I had the Whatchamacallit in my hand open and had taken my first bite in the ten seconds it took for me and Carmen to round the corner of the alley, heading back the way we came. The light, crunchy, and slightly chewy texture with the perfect peanutty, chocolatey, and caramel combo was heaven. It was right up there with the 100,000 Dollar Bar and The Reggie! from my childhood.

Then, I saw the glove again. The internal debate resumed. Coming from the opposite direction presented a different POV.

A discarded glove wouldn’t be…plump like that.

I switched Carmen to the opposite side of the dumpsters as we neared them. I stopped and stared at the glove. The new angle revealed a jagged bone protruding past the meaty end. “Oh! It’s a Halloween hand,” I laughed.

No, it’s not.

“It’s totally a Halloween hand,” I argued and peered at the bloated, ashen-colored left hand that was palm-side down.

No, it’s not.

I fixated on the thin, puckering line across the back of it. It looked like a healing scratch, recognizing the similarity of the dozens of cat scratches my own hands had endured over the years.

“Isn’t it?”

I carefully pulled it out from between the two dumpsters with the tip of my shoe, a light waft of a pungent, stinging odor came with it. I attributed the smell to the dumpsters. As my mind continued to ping pong, details began to register: the color gradation of blood, broken fingernails, chipped polish, and streaks of dirt. While it had all the artistry of a high-quality Halloween hand, it had one feature I had never seen on a prop before. A discoloration at the base of the ring finger. Like where a wedding band would have been.  

“No. It’s not.”   

While I waited for a patrol car, I remembered a weird email from a few weeks prior. A fwd from a friend of a friend from someone’s cousin, and so on. It was an alert about an alleged gang initiation or competition based on a scoring system. Human body parts were awarded points, requiring participants to reach a designated amount. I didn’t give the circulating tale much merit. An uptick in murders or people showing up at the ER claiming their appendages were stolen would make the news. As unlikely as it seemed, I couldn’t help but stare at the woman’s hand, wondering what its point value was.

The responding officer was lackadaisical up until he got a good look at the hand. Then, it was suddenly “Stand back, Ma’am,” followed by a roll of police tape from the trunk and a request for assistance over the radio. I gave my statement and left thinking, just another day in LA.      

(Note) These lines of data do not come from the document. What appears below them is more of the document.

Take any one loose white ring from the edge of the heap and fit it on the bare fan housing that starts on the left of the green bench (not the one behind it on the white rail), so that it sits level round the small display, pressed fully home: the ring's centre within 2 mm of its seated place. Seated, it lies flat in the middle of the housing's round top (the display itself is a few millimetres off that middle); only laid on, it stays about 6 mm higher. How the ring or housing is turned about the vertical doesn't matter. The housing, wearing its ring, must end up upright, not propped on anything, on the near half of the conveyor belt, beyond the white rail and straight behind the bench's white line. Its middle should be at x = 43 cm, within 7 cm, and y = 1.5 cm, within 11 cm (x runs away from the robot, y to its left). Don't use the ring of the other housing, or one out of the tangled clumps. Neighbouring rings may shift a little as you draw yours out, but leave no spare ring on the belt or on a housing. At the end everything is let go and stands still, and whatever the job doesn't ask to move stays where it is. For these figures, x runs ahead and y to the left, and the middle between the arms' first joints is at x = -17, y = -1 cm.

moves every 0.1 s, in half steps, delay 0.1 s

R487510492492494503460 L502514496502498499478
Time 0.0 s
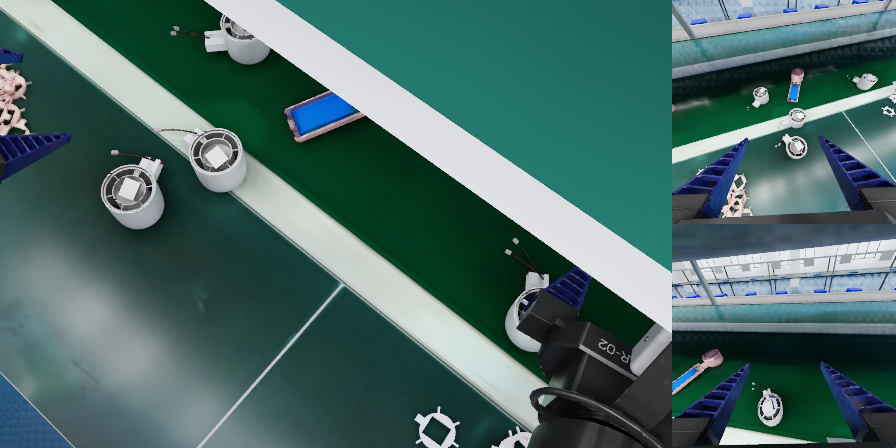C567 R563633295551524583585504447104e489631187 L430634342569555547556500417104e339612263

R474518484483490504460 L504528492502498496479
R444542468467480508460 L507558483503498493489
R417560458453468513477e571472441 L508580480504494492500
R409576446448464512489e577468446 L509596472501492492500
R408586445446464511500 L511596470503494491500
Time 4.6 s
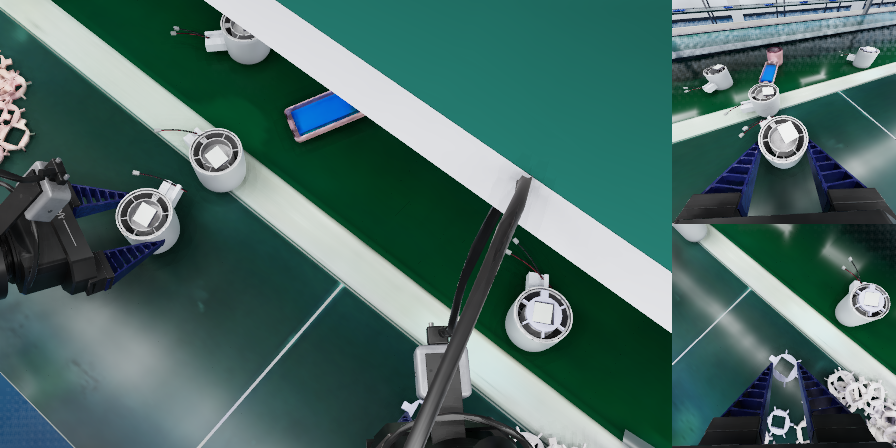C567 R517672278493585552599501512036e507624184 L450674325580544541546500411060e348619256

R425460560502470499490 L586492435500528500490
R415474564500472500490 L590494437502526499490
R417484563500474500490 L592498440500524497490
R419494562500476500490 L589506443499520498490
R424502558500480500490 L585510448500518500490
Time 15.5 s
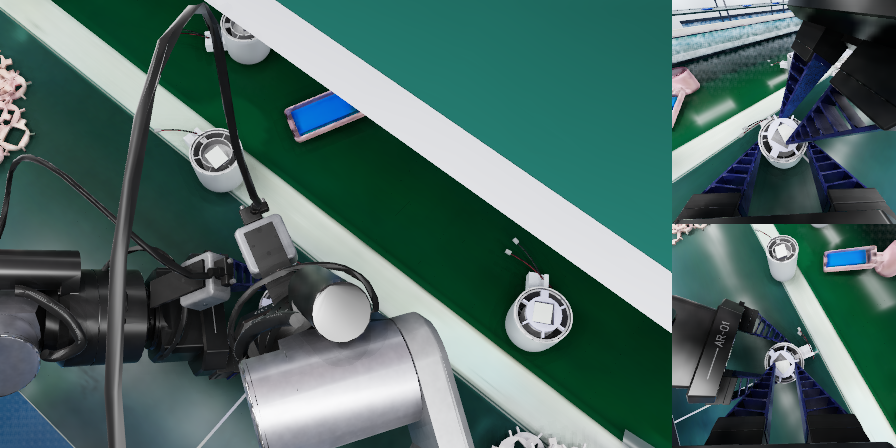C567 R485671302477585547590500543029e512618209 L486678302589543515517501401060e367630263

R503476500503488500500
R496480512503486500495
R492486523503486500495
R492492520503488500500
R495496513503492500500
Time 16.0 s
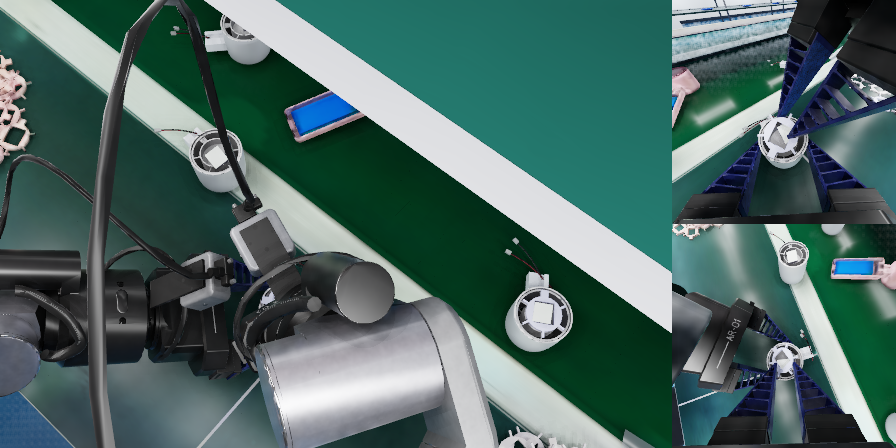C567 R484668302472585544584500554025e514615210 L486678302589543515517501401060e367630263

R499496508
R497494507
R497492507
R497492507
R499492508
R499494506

A few weeks later, a series of torrential downpours turned canyon roads into rivers and flooded base streets due to debris clogging the sewer drains. A city worker had been dispatched to clear one of the blockages and discovered a large black garbage bag containing body parts. It was assumed they were from various victims as there were multiple right feet and limbs of different colored skin.